Studio album by Toro y Moi
- Released: January 4, 2010
- Genre: Chillwave
- Length: 32:55
- Label: Carpark
- Producer: Toro y Moi

Toro y Moi chronology
|  | Causers of This (2010) | Underneath the Pine (2011) |

Singles from Causers of This
- "Blessa" Released: October 5, 2009;

= Causers of This =

Causers of This is the debut album from the artist Toro y Moi, released on January 4, 2010, on Carpark Records.

== Reception ==

Causers of This received generally positive reviews, Metacritic reports a rating of 71% based on 18 critical reviews.

Pitchforks Joe Colly stated that "Bundick embraces a cleaner and mellower sound that's more indebted to hip-hop. He wears his inspirations proudly, and throughout there's a clear nod to producers like J Dilla and Flying Lotus."

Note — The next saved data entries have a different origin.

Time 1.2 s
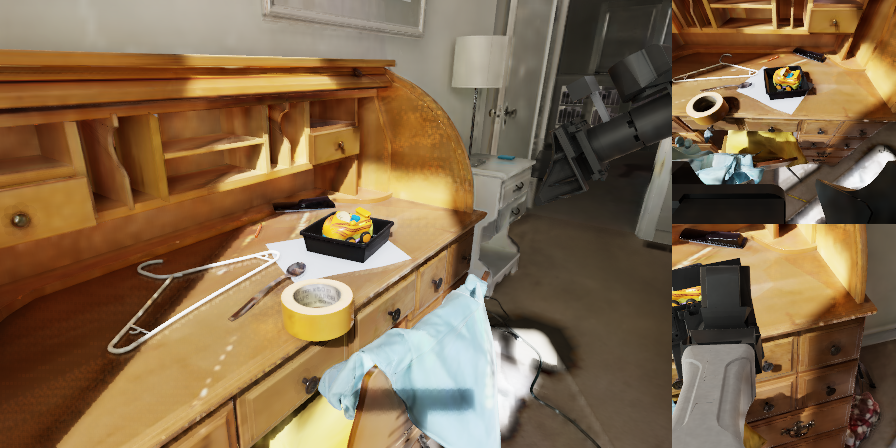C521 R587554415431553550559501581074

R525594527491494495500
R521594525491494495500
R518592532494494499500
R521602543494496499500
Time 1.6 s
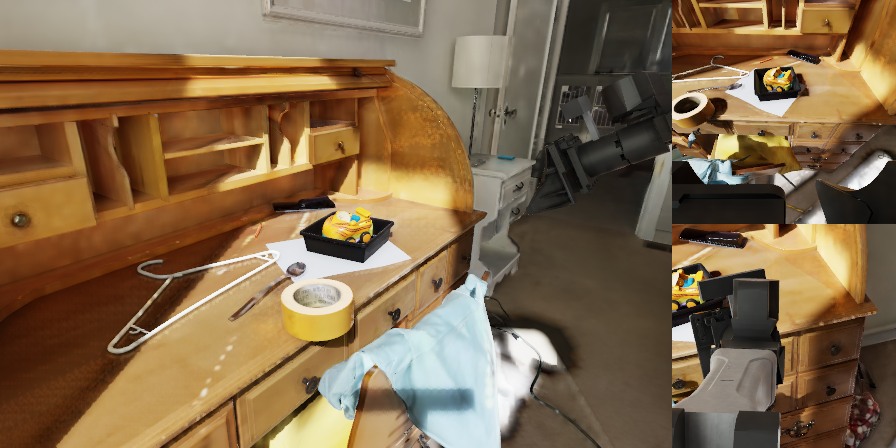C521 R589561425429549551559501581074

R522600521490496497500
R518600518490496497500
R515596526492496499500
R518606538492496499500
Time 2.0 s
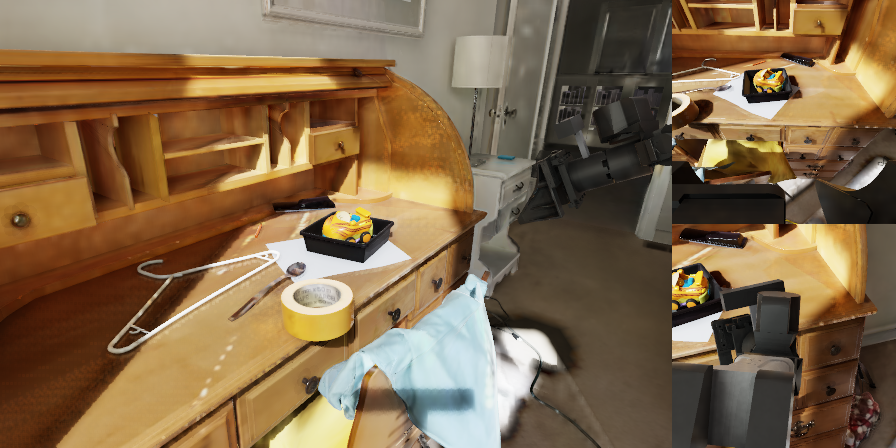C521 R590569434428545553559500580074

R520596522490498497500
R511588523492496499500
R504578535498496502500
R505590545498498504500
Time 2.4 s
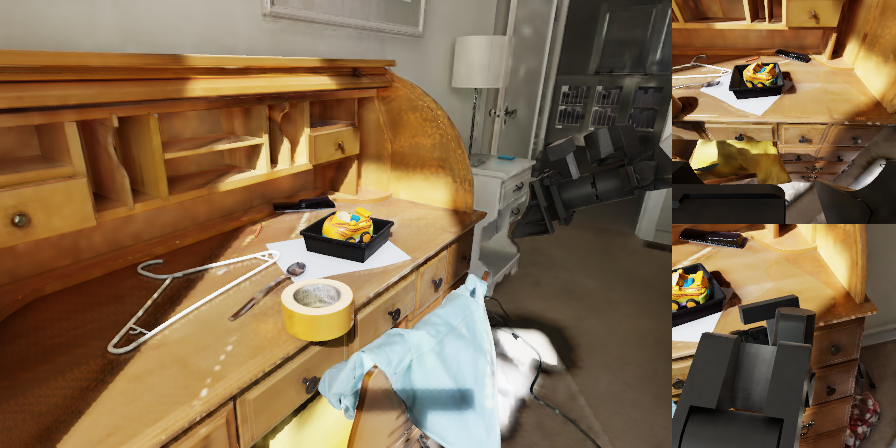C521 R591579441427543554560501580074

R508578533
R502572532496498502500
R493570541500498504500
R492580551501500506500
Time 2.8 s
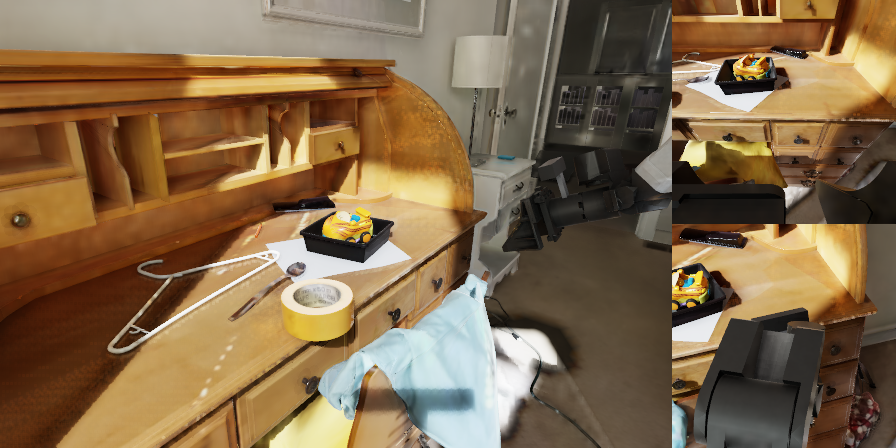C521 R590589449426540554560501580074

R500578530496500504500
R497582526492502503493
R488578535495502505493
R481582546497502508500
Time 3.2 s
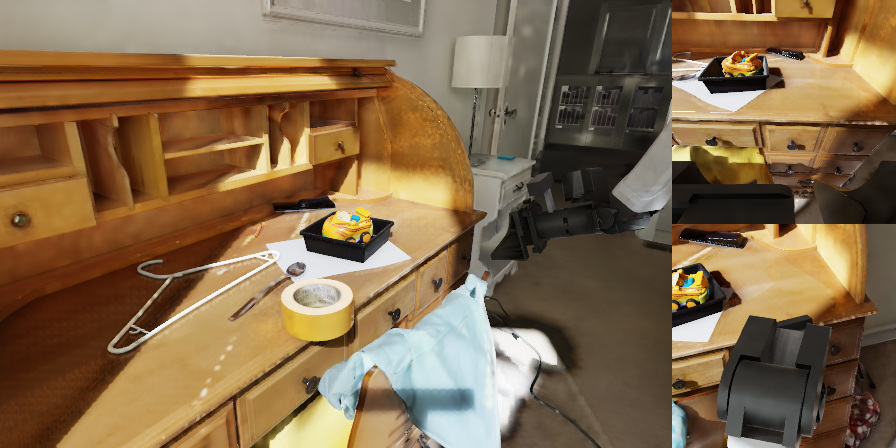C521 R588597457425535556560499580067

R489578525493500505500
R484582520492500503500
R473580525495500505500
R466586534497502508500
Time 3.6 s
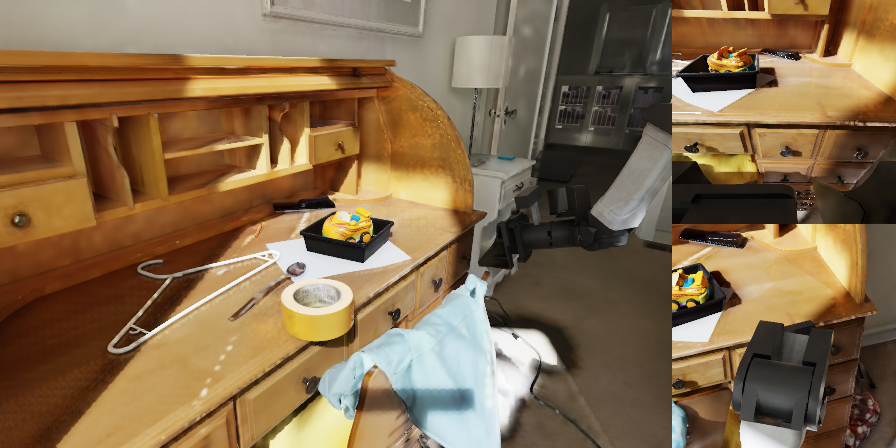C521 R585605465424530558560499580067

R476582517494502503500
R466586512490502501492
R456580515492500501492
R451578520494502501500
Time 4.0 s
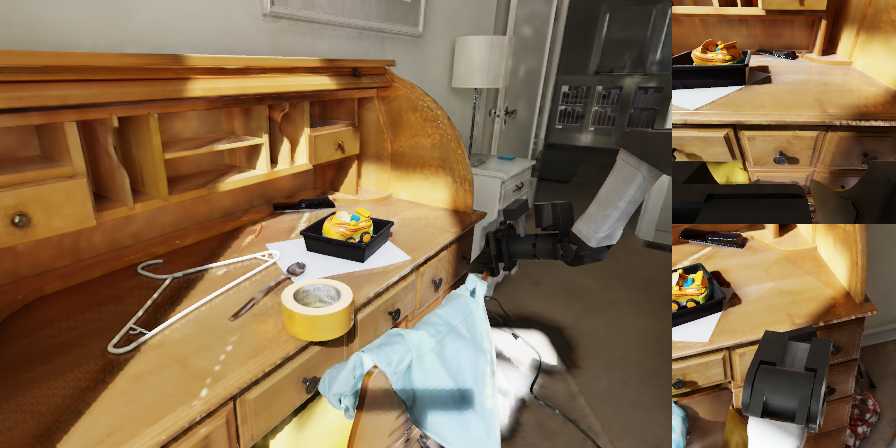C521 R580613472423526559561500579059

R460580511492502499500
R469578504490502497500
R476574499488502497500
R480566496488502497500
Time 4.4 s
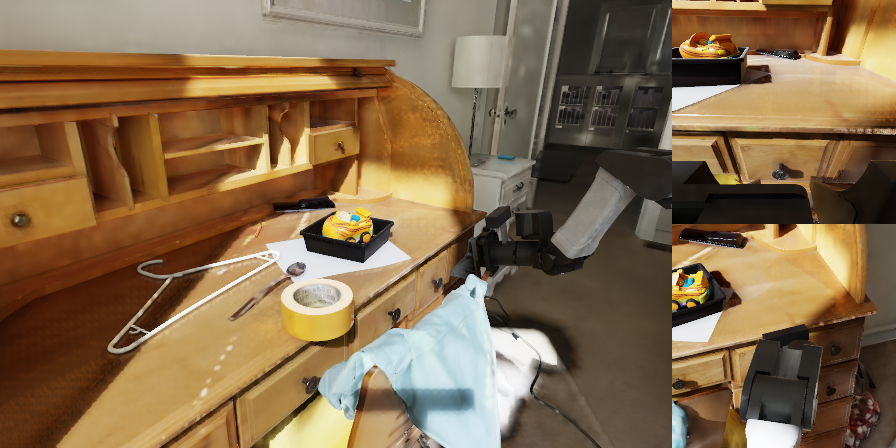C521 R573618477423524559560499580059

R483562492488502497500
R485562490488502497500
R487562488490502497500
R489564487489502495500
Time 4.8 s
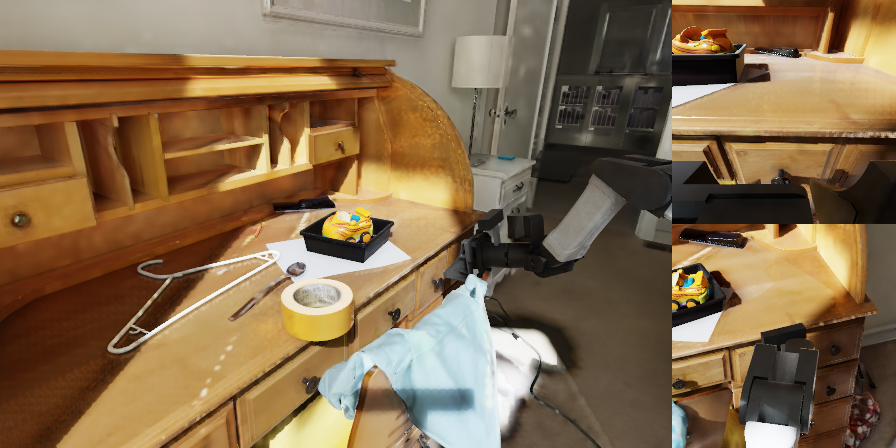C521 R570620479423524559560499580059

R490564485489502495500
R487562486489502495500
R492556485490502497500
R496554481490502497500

Indie Shuffle's Jason Grishkoff noted that "[Causers of This] will slot comfortably into your record collection next to contemporaries such as Small Black, Washed Out, Gold Panda and Neon Indian – artists from all around the world who, intended or not, are coming out with markedly similar musical results."

Professional ratings
Aggregate scores
| Source | Rating |
| Metacritic | 71/100 |
Review scores
| Source | Rating |
| AllMusic | Star Half star |
| Consequence of Sound | C+ |
| NME | Star |
| The Phoenix | Star |
| Pitchfork | 7.6/10 |

== Track listing ==

| No. | Title | Length |
|---|---|---|
| 1. | "Blessa" | 2:43 |
| 2. | "Minors" | 3:02 |
| 3. | "Imprint After" | 3:03 |
| 4. | "Lissoms" | 2:13 |
| 5. | "Fax Shadow" | 2:51 |
| 6. | "Thanks Vision" | 3:44 |
| 7. | "Freak Love" | 2:51 |
| 8. | "Talamak" | 2:27 |
| 9. | "You Hid" | 3:24 |
| 10. | "Low Shoulder" | 3:35 |
| 11. | "Causers of This" | 3:02 |

CD edition
| No. | Title | Length |
|---|---|---|
| 11. | "Causers of This" (with hidden track "Timed Pleasure") | 6:07 |

iTunes edition
| No. | Title | Length |
|---|---|---|
| 12. | "Eden" | 4:28 |

Amazon edition
| No. | Title | Length |
|---|---|---|
| 12. | "Cold Sheets" | 2:49 |

Australian bonus track edition
| No. | Title | Length |
|---|---|---|
| 12. | "Cold Sheets" | 2:49 |
| 13. | "Tidals" | 3:24 |
| 14. | "Well Tusked" | 3:44 |
| 15. | "Eden" | 4:29 |

== Legacy ==

The album is noted to have had a large impact on the music in South Carolina over the decade following its release, as the state had previously been known mainly for country and roots rock.